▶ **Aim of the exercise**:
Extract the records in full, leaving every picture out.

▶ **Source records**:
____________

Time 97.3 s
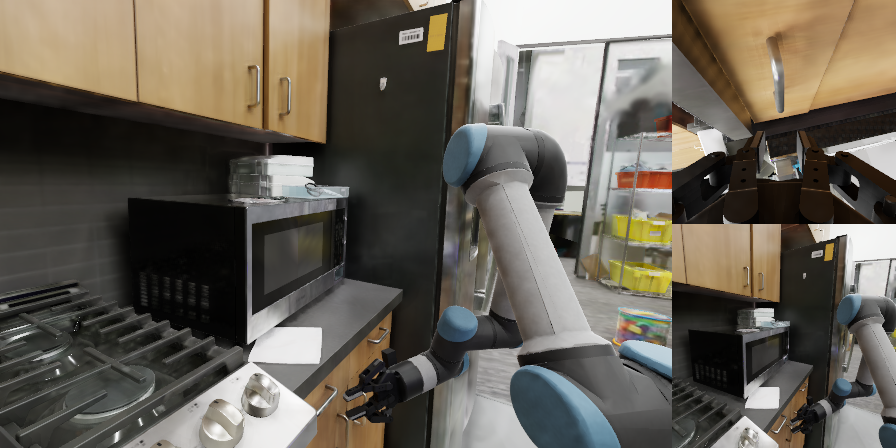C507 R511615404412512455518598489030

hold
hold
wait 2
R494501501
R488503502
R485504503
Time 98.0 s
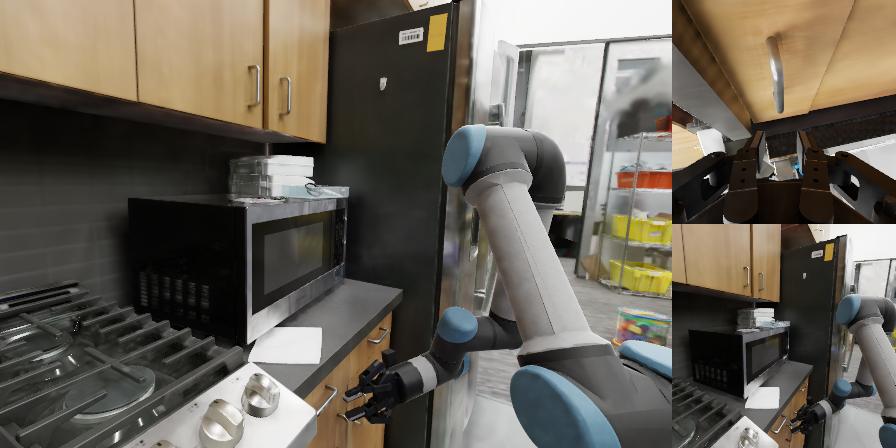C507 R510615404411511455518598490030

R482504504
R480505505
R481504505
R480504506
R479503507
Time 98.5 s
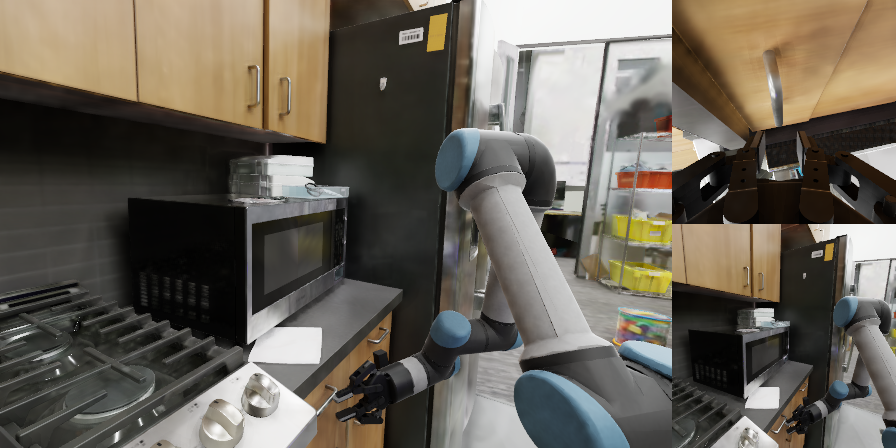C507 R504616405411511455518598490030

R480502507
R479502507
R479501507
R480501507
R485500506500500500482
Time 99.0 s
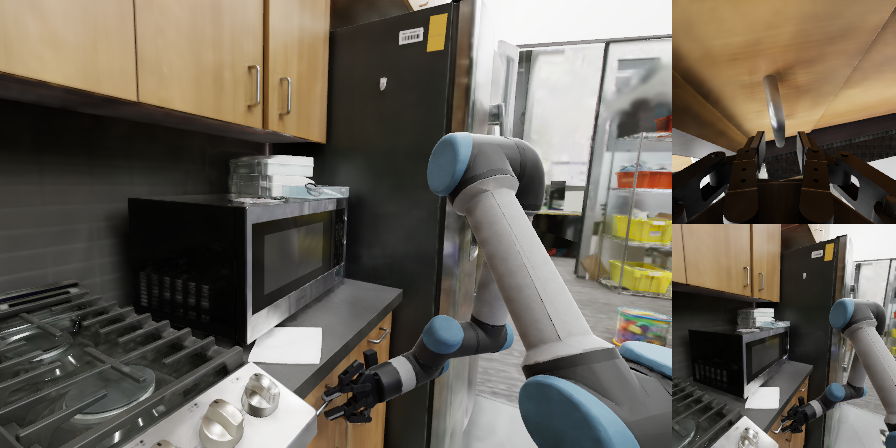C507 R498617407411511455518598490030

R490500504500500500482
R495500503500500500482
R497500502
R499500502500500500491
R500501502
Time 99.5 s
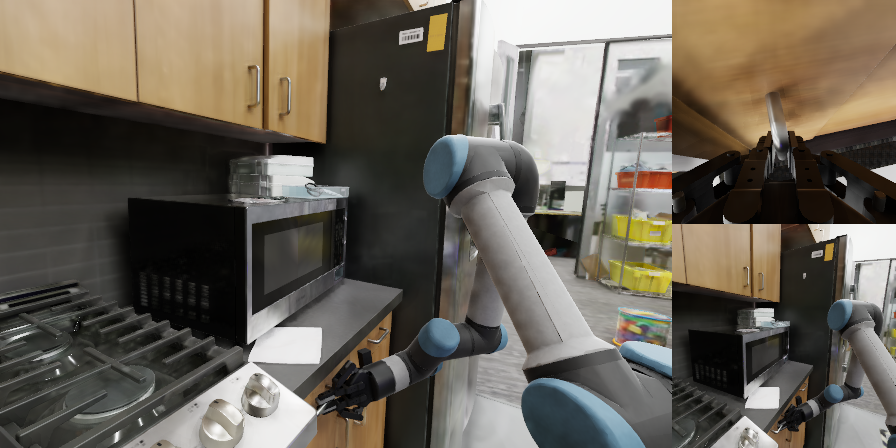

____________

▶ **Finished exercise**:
Time 97.3 s
C507 R511615404412512455518598489030

hold
hold
wait 2
R494501501
R488503502
R485504503
Time 98.0 s
C507 R510615404411511455518598490030

R482504504
R480505505
R481504505
R480504506
R479503507
Time 98.5 s
C507 R504616405411511455518598490030

R480502507
R479502507
R479501507
R480501507
R485500506500500500482
Time 99.0 s
C507 R498617407411511455518598490030

R490500504500500500482
R495500503500500500482
R497500502
R499500502500500500491
R500501502
Time 99.5 s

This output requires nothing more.